Transformer Architecture
The architecture behind GPT, BERT, and all modern LLMs. Self-attention is all you need.
What is a Transformer?
Introduced in the 2017 paper "Attention Is All You Need", the Transformer is a neural network architecture that processes sequences using self-attention instead of recurrence (RNN/LSTM). It can look at all positions in a sequence simultaneously, making it parallelizable and much faster to train than RNNs.
Before Transformers, we processed words one at a time (RNN). Transformers see the entire sequence at once and learn which words to "pay attention to" for each word.
Key Innovation: Self-Attention
Self-attention lets each word look at every other word in the sequence and decide how much to "attend to" each one. For the sentence "The cat sat on the mat because it was tired", the word "it" needs to attend strongly to "cat" to understand the reference.
Attention(Q, K, V) = softmax(Q × K^T / √d_k) × V
Where:
Q (Query) = "What am I looking for?"
K (Key) = "What do I contain?"
V (Value) = "What information do I provide?"
d_k = dimension of keys (for scaling)
Each word generates its own Q, K, V vectors from learned weight matrices.
Step-by-Step Attention
Self-Attention Calculation
- Create Q, K, V — Multiply each word embedding by learned weight matrices W_Q, W_K, W_V
- Compute scores — Dot product of Q with every K: score = Q · K^T
- Scale — Divide by √d_k to prevent large values that cause vanishing gradients in softmax
- Softmax — Normalize scores to get attention weights (sum to 1)
- Weighted sum — Multiply each V by its attention weight and sum up
Multi-Head Attention
Instead of one attention function, run multiple attention "heads" in parallel. Each head can focus on different types of relationships:
MultiHead(Q, K, V) = Concat(head_1, head_2, ..., head_h) × W_O
head_i = Attention(Q × W_Q_i, K × W_K_i, V × W_V_i)

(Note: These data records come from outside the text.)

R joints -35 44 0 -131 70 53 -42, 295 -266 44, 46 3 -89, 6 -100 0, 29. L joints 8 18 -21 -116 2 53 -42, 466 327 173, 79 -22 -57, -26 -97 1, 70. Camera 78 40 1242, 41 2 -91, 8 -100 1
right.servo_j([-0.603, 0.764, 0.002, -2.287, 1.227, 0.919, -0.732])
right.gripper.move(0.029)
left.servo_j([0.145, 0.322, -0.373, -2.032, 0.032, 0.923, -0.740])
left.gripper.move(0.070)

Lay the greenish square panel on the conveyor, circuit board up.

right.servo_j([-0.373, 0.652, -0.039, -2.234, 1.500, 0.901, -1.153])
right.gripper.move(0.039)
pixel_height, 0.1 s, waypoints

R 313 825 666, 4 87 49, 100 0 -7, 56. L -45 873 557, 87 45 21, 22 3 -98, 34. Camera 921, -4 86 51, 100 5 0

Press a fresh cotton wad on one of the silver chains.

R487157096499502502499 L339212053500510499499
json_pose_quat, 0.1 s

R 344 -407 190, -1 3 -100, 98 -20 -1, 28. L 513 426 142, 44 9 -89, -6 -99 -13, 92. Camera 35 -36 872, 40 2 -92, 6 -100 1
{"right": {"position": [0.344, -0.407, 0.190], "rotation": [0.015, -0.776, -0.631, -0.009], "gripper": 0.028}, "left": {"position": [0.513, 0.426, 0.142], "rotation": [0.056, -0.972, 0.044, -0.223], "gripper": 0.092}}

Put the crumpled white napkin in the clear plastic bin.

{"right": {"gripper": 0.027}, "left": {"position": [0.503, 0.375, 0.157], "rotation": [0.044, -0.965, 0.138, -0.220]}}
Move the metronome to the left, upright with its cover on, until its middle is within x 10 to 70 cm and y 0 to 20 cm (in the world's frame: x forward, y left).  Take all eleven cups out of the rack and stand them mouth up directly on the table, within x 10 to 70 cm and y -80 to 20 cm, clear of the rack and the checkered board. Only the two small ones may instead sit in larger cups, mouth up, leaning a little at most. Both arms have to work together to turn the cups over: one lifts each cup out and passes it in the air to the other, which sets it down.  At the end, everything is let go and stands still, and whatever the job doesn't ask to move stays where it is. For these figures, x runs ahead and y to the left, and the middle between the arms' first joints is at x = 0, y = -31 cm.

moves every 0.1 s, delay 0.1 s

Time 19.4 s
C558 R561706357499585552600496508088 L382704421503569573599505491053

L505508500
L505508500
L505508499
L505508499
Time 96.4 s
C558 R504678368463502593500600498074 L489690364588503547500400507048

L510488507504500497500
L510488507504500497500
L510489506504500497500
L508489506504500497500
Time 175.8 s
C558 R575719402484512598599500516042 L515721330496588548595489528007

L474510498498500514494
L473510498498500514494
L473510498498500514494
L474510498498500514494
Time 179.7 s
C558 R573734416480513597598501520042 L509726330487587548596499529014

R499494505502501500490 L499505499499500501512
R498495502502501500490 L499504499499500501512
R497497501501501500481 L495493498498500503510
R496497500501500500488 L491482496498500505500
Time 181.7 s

Example: 8 heads, each with d_k = 64, total dimension = 512
Head 1 might focus on: syntactic relationships (subject-verb)
Head 2 might focus on: coreference (pronoun-noun)

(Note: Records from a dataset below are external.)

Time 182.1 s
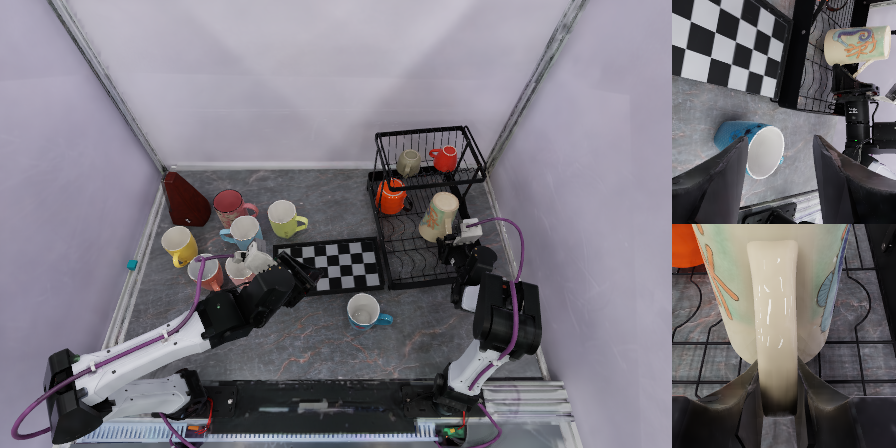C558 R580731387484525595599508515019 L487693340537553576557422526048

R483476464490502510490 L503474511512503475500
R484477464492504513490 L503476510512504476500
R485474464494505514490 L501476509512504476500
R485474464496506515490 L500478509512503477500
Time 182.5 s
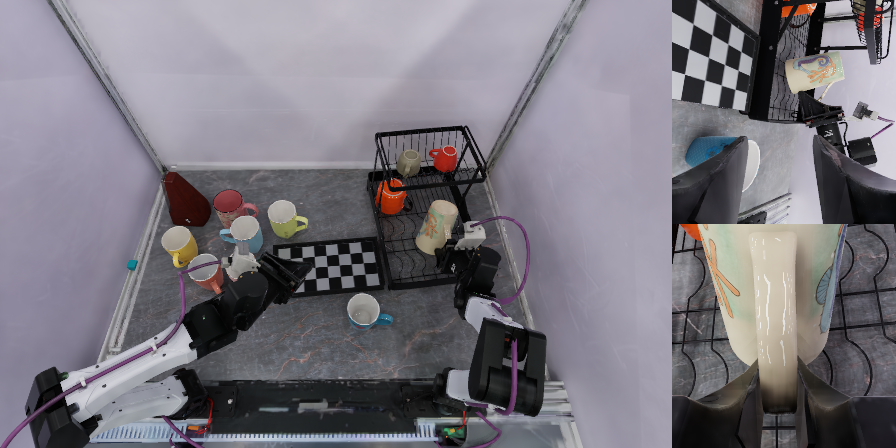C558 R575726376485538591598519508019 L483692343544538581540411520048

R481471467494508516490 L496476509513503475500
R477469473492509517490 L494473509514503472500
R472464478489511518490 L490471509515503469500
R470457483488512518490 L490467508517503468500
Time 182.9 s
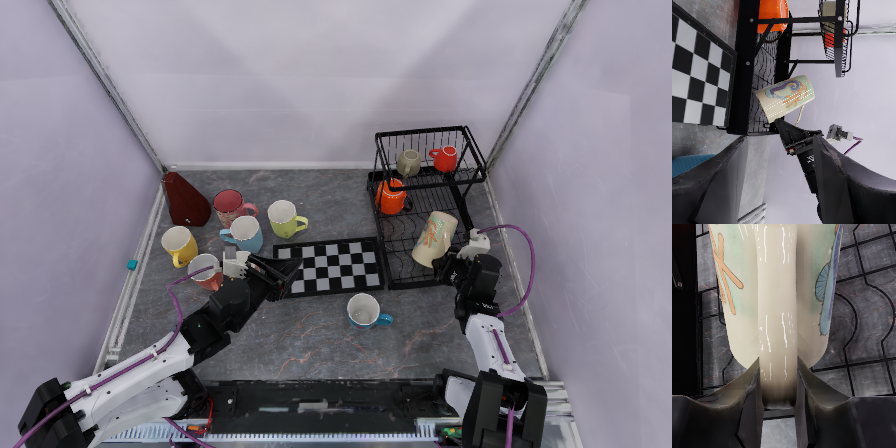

Head 3 might focus on: positional proximity
Full Transformer Architecture
ENCODER (processes input):
Input Embedding + Positional Encoding
→ [Multi-Head Self-Attention → Add & Norm → Feed-Forward → Add & Norm] × N layers
DECODER (generates output):
Output Embedding + Positional Encoding
→ [Masked Multi-Head Self-Attention → Add & Norm
→ Cross-Attention (attend to encoder) → Add & Norm
→ Feed-Forward → Add & Norm] × N layers
→ Linear → Softmax → Output Probabilities
Positional Encoding
Since Transformers process all words in parallel (no recurrence), they have no sense of word order. Positional encoding adds position information to each word embedding:
PE(pos, 2i) = sin(pos / 10000^(2i/d_model))
PE(pos, 2i+1) = cos(pos / 10000^(2i/d_model))

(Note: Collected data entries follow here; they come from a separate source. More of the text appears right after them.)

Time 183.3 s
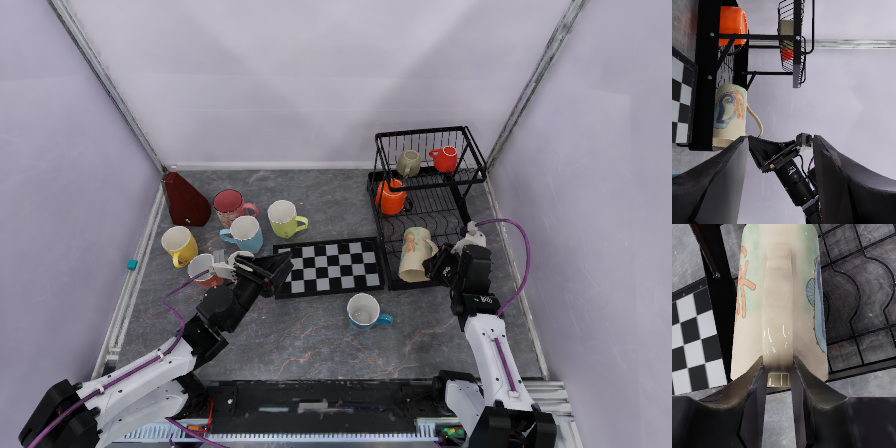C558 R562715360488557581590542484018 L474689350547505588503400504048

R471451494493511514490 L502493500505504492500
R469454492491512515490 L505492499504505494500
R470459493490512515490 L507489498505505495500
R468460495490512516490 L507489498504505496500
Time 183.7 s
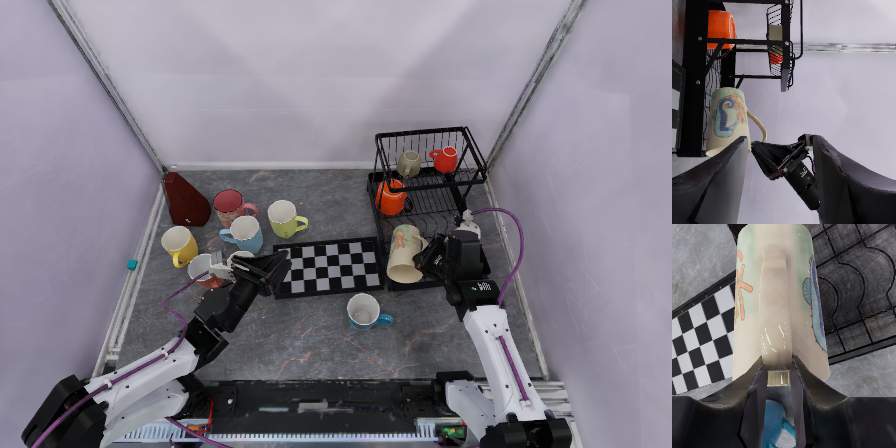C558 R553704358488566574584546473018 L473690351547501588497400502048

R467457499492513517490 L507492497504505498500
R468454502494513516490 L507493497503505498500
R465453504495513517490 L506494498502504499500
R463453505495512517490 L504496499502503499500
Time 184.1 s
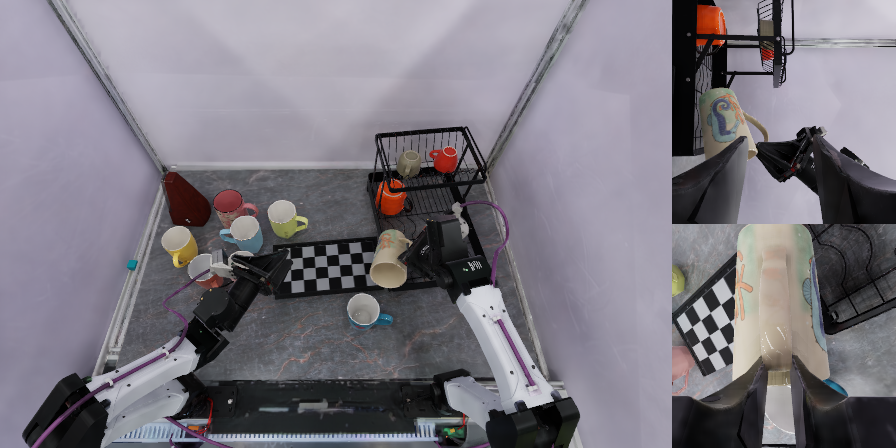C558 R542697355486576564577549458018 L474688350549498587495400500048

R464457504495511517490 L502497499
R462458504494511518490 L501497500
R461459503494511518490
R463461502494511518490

This gives each position a unique pattern that the model can learn to use.
Code: Simple Self-Attention
import numpy as np
def self_attention(Q, K, V):
d_k = Q.shape[-1]
scores = np.matmul(Q, K.T) / np.sqrt(d_k) # Scale dot product
weights = np.exp(scores) / np.sum(np.exp(scores), axis=-1, keepdims=True) # Softmax
output = np.matmul(weights, V) # Weighted sum of values
return output, weights
# Example: 3 words, embedding dim = 4
np.random.seed(42)
embeddings = np.random.randn(3, 4) # 3 words, 4 dimensions
# In practice, Q/K/V come from learned projections
# Here we simplify: Q = K = V = embeddings
output, attention_weights = self_attention(embeddings, embeddings, embeddings)
print("Attention weights (which words attend to which):")
print(np.round(attention_weights, 3))
print("\nOutput (context-aware representations):")
print(np.round(output, 3))
BERT vs GPT
BERT (Encoder-only)
Bidirectional — sees full context. Pre-trained with Masked Language Model. Best for: classification, NER, QA, embeddings.
GPT (Decoder-only)
Autoregressive — left-to-right only. Pre-trained to predict next token. Best for: text generation, conversation, code.
Why Transformers Won
| Feature | RNN/LSTM | Transformer |
|---|
| Parallelization | Sequential (slow) | Fully parallel (fast) |
| Long-range dependencies | Vanishing gradients | Direct attention to any position |
| Training speed | Slow on long sequences | Fast with GPU parallelism |
| Scalability | Limited | Scales to billions of parameters |
Self-attention has O(n²) complexity with sequence length. For very long sequences (>4096 tokens), variants like Longformer or Flash Attention are needed.